Google to improve software supply chain security

Sheila Zabeu -

November 03, 2022

Software supply chain security has been haunting the world in recent months. Attacks of this kind happen when a malicious agent infiltrates the network of a particular software vendor and compromises, for example, open-source solutions or even update tools, which large enterprises with critical infrastructure can eventually use. When these users inadvertently install or update these systems, they become victims and even propagators of such a threat.

According to data from Sonatype‘s 8th annual State of the Software Supply Chain Report, an average 700% increase in attacks on open-source software repositories has been recorded over the past three years. According to the research, these repositories contribute malware-infected software components that are distributed and adopted by applications trusted by businesses and consumers.

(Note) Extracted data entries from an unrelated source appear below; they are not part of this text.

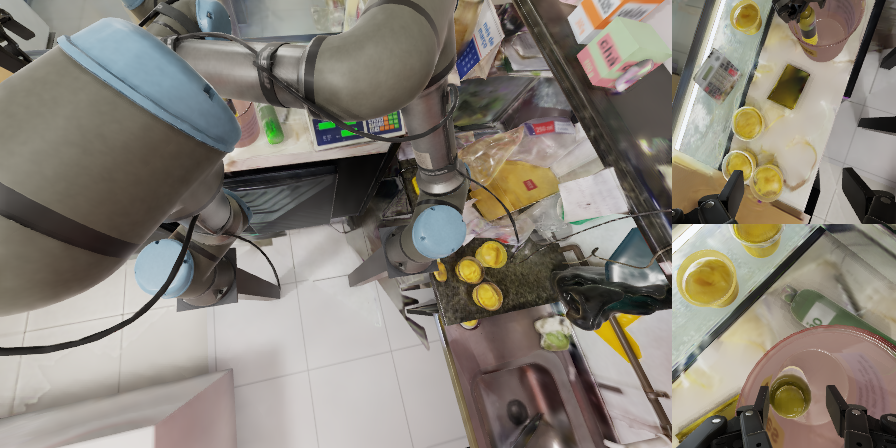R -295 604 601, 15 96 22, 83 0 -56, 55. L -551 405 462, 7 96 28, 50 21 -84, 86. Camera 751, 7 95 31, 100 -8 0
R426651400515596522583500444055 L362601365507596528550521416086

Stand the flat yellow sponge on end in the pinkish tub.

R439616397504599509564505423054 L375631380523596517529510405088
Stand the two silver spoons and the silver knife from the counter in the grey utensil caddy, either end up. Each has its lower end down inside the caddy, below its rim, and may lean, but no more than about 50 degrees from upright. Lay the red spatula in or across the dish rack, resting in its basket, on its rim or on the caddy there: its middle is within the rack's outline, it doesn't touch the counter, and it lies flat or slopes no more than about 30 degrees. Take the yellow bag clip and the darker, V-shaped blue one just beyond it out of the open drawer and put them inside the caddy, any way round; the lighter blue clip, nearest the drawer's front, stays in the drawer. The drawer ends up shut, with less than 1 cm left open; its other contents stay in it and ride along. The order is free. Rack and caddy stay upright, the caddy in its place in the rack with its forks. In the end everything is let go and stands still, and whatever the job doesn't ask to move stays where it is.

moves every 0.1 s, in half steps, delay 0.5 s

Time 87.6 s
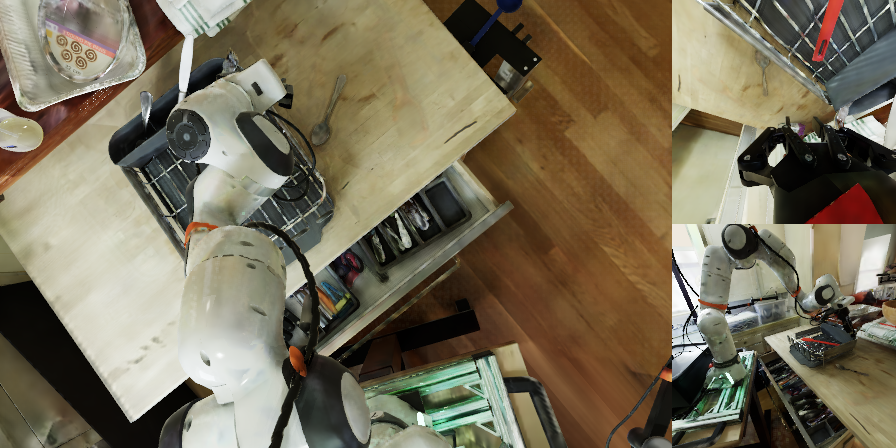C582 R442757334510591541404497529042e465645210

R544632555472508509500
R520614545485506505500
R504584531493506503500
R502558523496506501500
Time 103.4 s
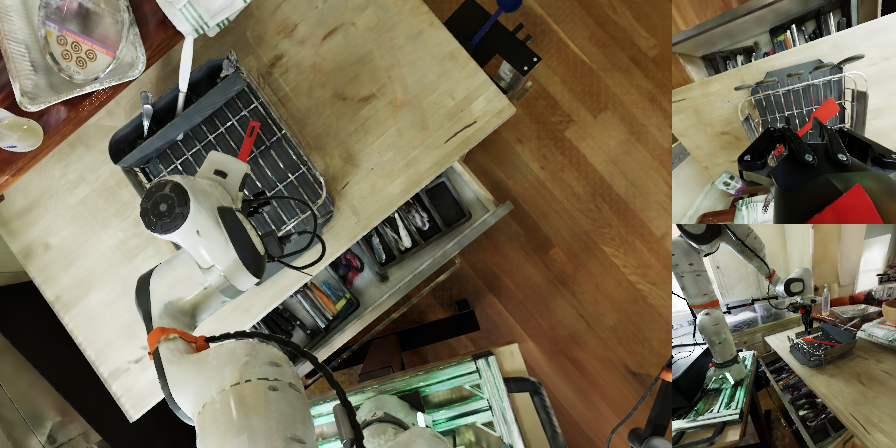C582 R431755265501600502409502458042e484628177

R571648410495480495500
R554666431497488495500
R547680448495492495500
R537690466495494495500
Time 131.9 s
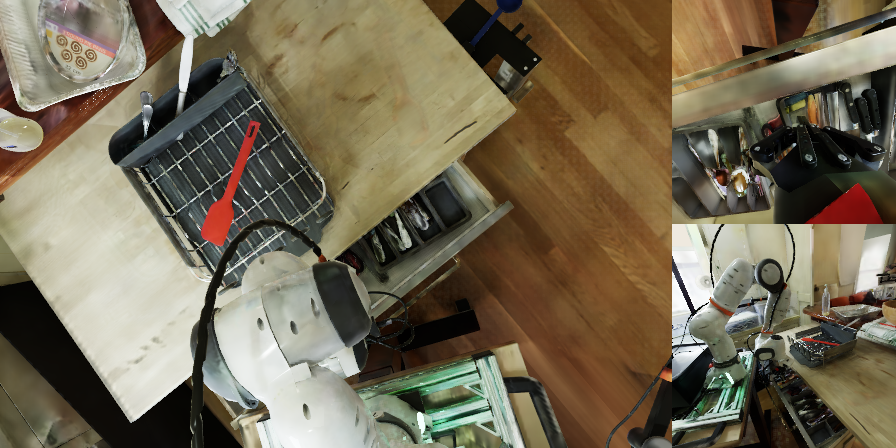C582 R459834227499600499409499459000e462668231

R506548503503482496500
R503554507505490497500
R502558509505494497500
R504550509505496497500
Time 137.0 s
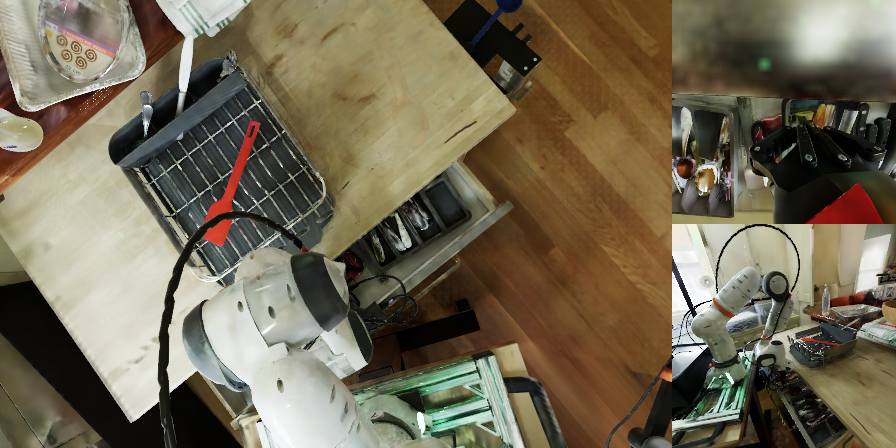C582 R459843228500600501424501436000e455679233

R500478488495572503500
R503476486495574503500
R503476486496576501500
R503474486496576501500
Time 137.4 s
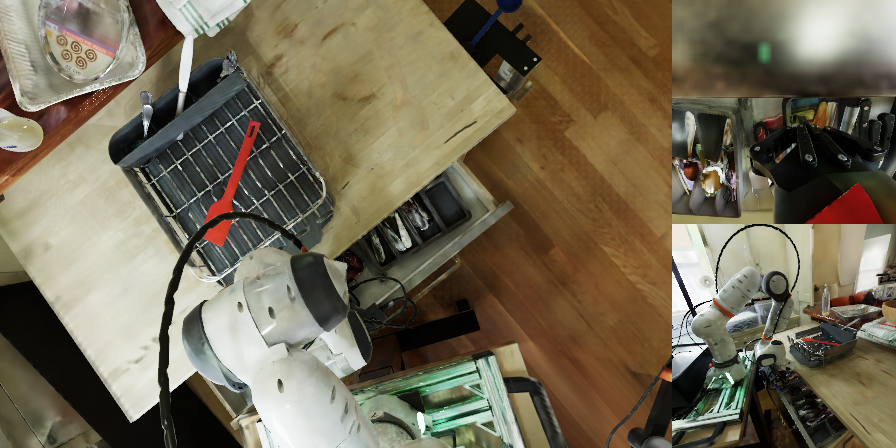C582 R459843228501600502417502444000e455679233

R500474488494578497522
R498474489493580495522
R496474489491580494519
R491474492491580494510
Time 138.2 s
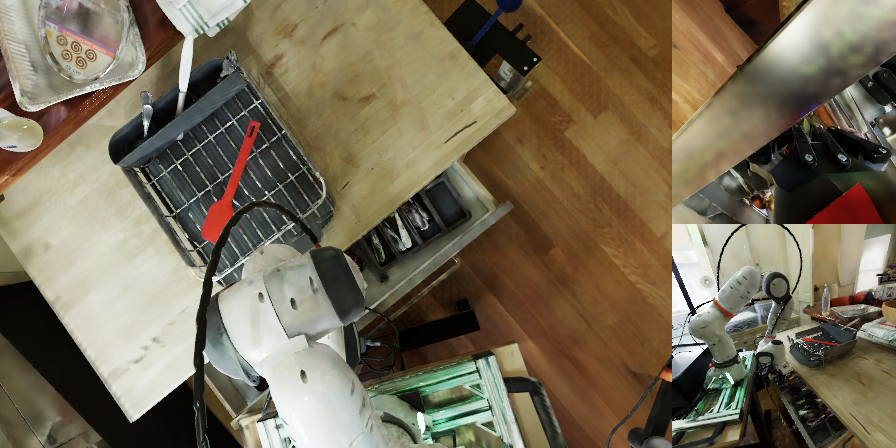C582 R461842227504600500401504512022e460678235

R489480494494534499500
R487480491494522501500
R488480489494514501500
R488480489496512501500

“Almost every modern enterprise relies on open source. Clearly, the use of open-source repositories as an entry point for cyberattacks shows no signs of slowing down, making early detection of known and unknown vulnerabilities more important than ever. Barring malicious components is critical to risk prevention and should be part of every conversation about protecting software supply chains,” says Brian Fox, co-founder and technical director at Sonatype.

Within this context, Google announced a new open-source project called Graph for Understanding Artifact Composition or GUAC. Still, in the early stages, the work aims to help change the industry’s understanding of software supply chains by generating construction, security and dependency metadata for various types of software and democratising the availability of this information by making it widely and freely accessible.

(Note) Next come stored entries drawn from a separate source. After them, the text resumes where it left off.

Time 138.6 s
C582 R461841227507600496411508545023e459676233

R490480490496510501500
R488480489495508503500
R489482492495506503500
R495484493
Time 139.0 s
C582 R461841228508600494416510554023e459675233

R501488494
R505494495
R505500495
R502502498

According to Google, data such as that from SBOM (Software Bills of Materials) solutions, signed attestations on how software was developed (SLSA, Google Cloud Build, for example), and vulnerability databases are currently available and helpful but are difficult to combine into a comprehensive view.

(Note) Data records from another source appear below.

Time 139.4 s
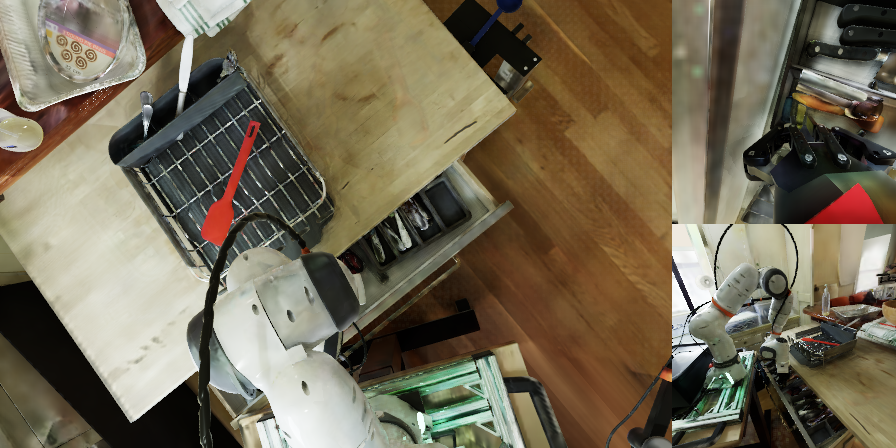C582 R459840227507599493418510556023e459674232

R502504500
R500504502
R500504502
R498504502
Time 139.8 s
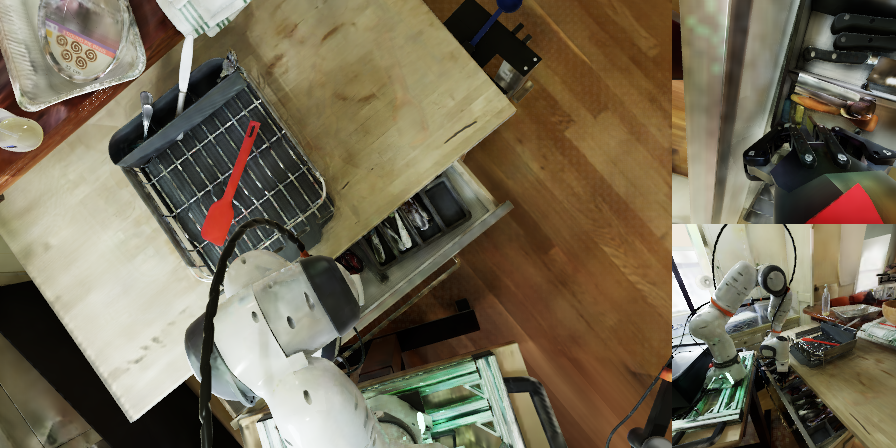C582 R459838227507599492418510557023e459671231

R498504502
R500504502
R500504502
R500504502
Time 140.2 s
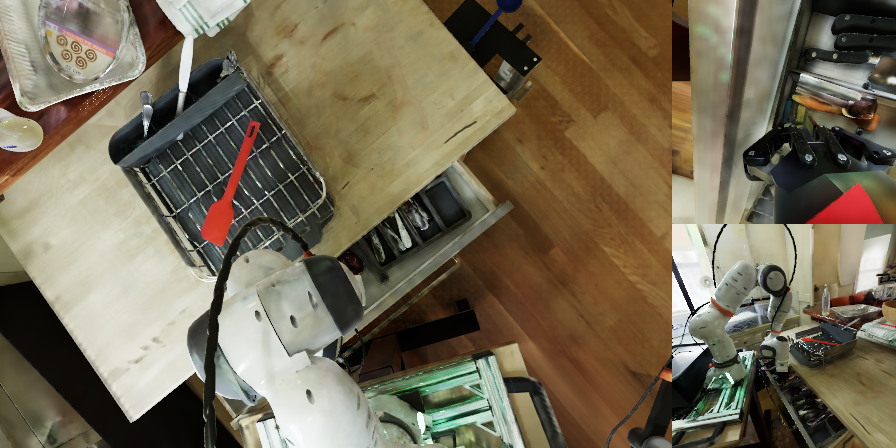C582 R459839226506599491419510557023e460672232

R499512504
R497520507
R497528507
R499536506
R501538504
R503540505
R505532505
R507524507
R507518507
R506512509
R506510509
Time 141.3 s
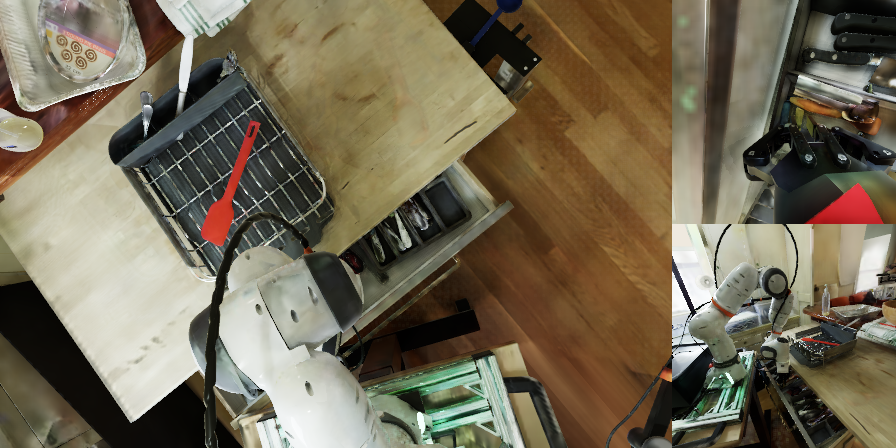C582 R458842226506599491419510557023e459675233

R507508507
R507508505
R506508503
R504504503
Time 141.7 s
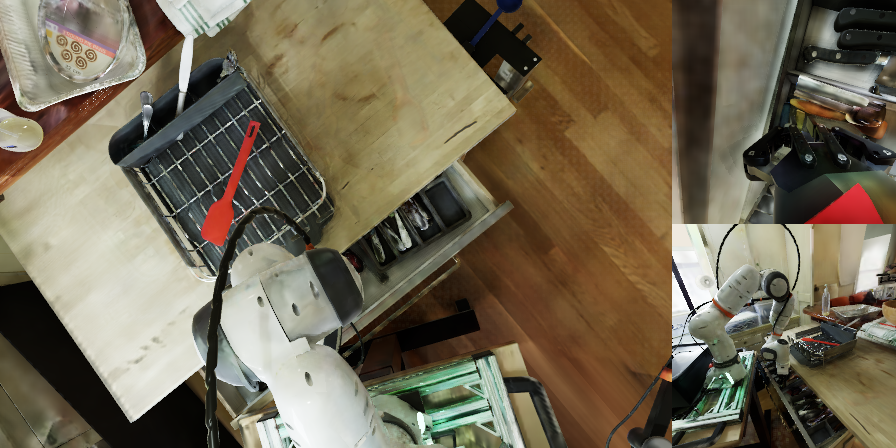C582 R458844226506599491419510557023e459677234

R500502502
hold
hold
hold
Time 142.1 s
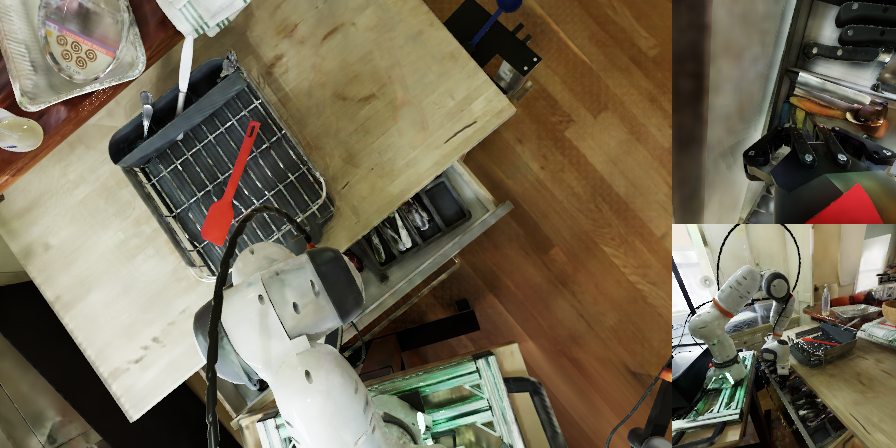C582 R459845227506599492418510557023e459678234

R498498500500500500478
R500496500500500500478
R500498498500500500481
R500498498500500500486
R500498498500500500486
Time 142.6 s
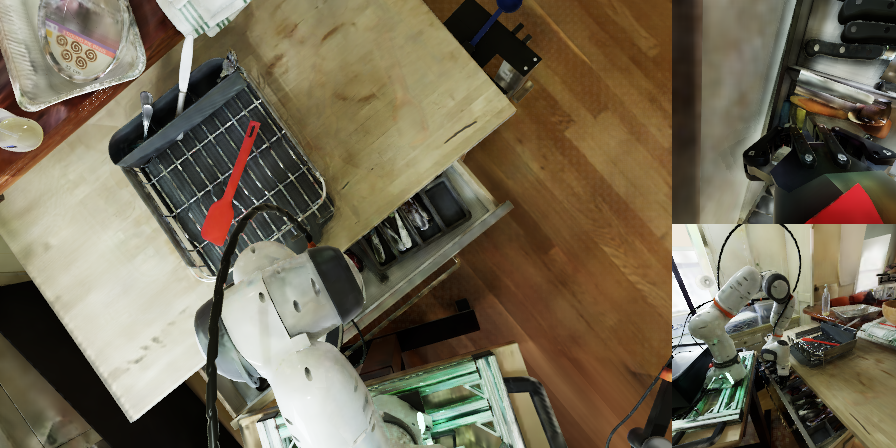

To solve this problem, Google has created a free tool to combine different software security metadata sources. The intention is to compose a high-fidelity graphical database, normalising the identities of organisations in the field and mapping the relationships between them. By querying this graph, high-level organisational outputs can be generated for use in audits, policy, risk management and even as support for developers.

Conceptually, the GUAC tool occupies the “aggregation and synthesis” layer of the software supply chain transparency logic model. The four main functionalities of the GUAC tool are:

Collection: GUAC can be configured to connect to multiple sources of software security metadata. These can be open and public sources, primary sources (for example, internal repositories), or third-party proprietary sources.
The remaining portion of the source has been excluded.